Hathaway is set up as the protagonist in the eponymous series, but, as in many “Gundam” series, the ostensible “terrorist” is set up as the hero. This is, however, a logical and welcome development to the mess he was after “Char’s Counterattack.” Gigi Andalucia is the mysterious femme fatale. Sleg is the actual honorable character—but is placed in a problematic position. We can see the care that went into the production. “Hathaway” producer Naohiro Ogata actually visited Davao and scouted the location. So it is the Davao of the future, down to the •palengke•, and, eyes aren’t fooling you, that really is Jollibee—the fast food chain branch, the mascot and the Chickenjoy—all making appearances in “Hathaway.”

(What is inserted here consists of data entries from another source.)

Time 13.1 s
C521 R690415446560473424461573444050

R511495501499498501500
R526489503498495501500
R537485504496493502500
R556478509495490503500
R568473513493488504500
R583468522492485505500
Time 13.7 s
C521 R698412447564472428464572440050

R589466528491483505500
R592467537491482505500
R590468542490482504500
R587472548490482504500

Jollibee in the Universal Century

“Mobile Suit Hathway” is a pleasant contradiction: A very modern execution of one of the older canonical “Gundam” novels. While “Gundam” fans will no doubt appreciate a new movie on Netflix, Filipinos should take a look and maybe appreciate why this property is so popular here. Otherwise, the only downside is that “Mobile Suit Gundam Hathaway” is clearly the beginning of the trilogy, and we have to wait for the two other parts to find out what happens in the end.

“Mobile Suit Gundam Hathaway” is now streaming on Netflix.